Constitution of India
Article 358: Suspension of provisions of Article 19 during emergencies
Part XVIII — Emergency Provisions
Clause (1)
WHAT IT SAYS: While a Proclamation of Emergency on grounds of war or external aggression is in operation, Article 19 shall not restrict the State's power to make any law or take any executive action; but such law ceases to have effect when the Proclamation ends, except for things already done. Proviso: If Emergency operates only in part of India, laws/executive actions can extend to non-affected areas if the security threat arises from activities in the affected area.

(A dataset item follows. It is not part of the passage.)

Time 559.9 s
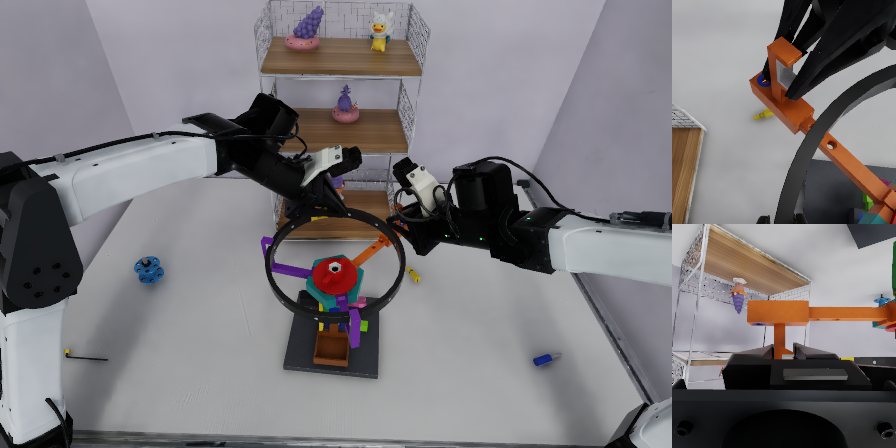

WHAT IT MEANS: 1. Article 19 freedoms (speech, assembly, association, movement, residence, profession) are AUTOMATICALLY suspended during war/external aggression emergencies. 2. No separate Presidential Order needed — suspension is immediate and self-executing. 3. The State gains unrestricted legislative and executive power vis-à-vis Article 19. 4. Laws so made lapse automatically on Emergency's cessation — temporary, not permanent. 5. Actions taken and things done during Emergency remain valid even after revocation. 6. Geographic reach extends beyond affected area if security nexus exists. KEY DOCTRINE: Doctrine of Automatic Suspension — Article 19 rights stand suspended ipso facto upon Proclamation, unlike Article 359 which requires a Presidential Order.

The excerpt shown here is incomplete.